In addition to the above embodiments, as shown in fig. 3 and 4, the current-voltage detection circuit 10 includes: the circuit comprises a first chip U3, a first capacitor C7, a second capacitor C8, a third capacitor C13, a first resistor R8, a second resistor R10, a third resistor R11 and a first interface P14; the turn-off control terminal SHND of the first chip U3 is connected to the ground terminal GND of the first chip U3 and grounded; a first power supply terminal RG1 of the first chip U3 is connected to an external power supply; the second power supply terminal RG2 of the first chip U3 is connected to the power supply circuit 60; one end of the first resistor R8 is connected to the external power supply, the other end of the first resistor R8 is connected to one end of the second resistor R10, and the other end of the second resistor R10 is connected to a ground GND of the first chip U3; one end of the first capacitor C7 is connected to the external power supply, and the other end is connected to a ground end GND of the first chip U3; the second capacitor C8 is connected with the first capacitor C7 in parallel; one end of the third capacitor C13 is connected to the output end OUT1 of the first chip U3, and the other end is grounded; the third resistor R11 is connected in parallel with the third capacitor C13; the connection point of the first resistor R8 and the second resistor R10 is connected to the tenth pin 10 of the first interface P14; the connection point of the third resistor R11 and the third capacitor C13 is connected to the ninth pin 9 of the first interface P14; the ninth pin 9 and the tenth pin 10 of the first interface P14 are connected to the patching circuit 80.
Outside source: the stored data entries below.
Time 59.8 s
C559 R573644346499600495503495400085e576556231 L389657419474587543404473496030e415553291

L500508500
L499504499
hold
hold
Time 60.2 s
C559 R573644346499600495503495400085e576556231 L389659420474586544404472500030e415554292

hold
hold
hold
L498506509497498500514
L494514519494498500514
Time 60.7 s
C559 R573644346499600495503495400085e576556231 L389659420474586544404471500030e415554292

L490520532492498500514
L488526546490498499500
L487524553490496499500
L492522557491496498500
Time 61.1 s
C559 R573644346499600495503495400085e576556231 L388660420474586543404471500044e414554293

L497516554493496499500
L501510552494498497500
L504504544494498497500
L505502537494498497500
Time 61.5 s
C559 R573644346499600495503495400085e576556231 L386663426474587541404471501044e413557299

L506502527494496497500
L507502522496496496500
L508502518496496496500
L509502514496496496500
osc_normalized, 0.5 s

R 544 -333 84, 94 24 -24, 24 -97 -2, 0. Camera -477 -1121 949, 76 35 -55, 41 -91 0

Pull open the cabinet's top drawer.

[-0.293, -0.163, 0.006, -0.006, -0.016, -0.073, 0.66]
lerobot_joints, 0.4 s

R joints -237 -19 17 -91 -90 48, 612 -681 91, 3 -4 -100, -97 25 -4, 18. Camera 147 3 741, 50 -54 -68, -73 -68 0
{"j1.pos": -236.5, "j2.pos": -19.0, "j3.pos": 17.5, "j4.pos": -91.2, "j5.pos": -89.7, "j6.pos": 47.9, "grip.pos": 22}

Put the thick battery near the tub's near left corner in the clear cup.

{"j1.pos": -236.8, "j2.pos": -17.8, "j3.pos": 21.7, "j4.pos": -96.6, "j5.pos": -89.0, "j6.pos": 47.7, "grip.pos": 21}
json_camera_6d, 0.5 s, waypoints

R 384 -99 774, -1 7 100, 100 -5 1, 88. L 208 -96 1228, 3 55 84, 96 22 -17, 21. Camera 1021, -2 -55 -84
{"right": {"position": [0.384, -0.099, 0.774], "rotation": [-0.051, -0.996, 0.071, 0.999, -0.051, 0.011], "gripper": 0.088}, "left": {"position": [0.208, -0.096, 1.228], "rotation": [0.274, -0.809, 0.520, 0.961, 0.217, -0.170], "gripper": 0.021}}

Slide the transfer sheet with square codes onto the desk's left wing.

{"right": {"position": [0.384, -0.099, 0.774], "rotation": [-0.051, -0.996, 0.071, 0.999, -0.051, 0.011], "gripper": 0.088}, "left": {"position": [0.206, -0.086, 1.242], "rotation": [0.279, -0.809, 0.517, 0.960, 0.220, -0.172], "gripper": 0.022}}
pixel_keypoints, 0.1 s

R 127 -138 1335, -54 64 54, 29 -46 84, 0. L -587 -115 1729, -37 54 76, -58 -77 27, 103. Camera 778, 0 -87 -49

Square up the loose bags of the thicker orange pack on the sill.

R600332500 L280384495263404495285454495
As shown in fig. 5 and 6, the distance detection circuit 20 includes: an ultrasonic sensor P3 and a second interface P2; the second pin 2 of the ultrasonic sensor P3 is connected to the fifteenth pin 15 of the second port P2, and the third pin 3 of the ultrasonic sensor P3 is connected to the sixteenth pin 16 of the second port P2; the fifteenth pin 15 and the sixteenth pin 16 of the second interface P2 are connected to the adapting circuit 80.

As shown in fig. 7, the temperature detection circuit 50 includes: a temperature sensor U6; the third pin 3 and the fourth pin 4 of the temperature sensor U6 are connected to the switching circuit 80.

As shown in fig. 8 to 10, the light detection circuit 30 includes: a first photoresistor R25, a second photoresistor R26 and a third interface P22; one end of the first photo-resistor R25 is connected to the power supply circuit 60, and the other end is connected to the fourth pin 4 of the third interface P22; one end of the second photo-resistor R26 is connected to the power supply circuit 60, and the other end is connected to the third pin 3 of the third interface P22; the third pin 3 and the fourth pin 4 of the third interface P22 are connected to the adapting circuit 80.

As shown in fig. 11, the posture detection circuit 40 includes: a nine-axis sensor P26; wherein the third pin 3 of the nine-axis sensor P26 is connected to the twentieth pin 20 of the third interface P22, and the fourth pin 4 of the nine-axis sensor P26 is connected to the nineteenth pin 19 of the third interface P22; the first pin 1 of the nine-axis sensor P26 is connected to the relay circuit 80.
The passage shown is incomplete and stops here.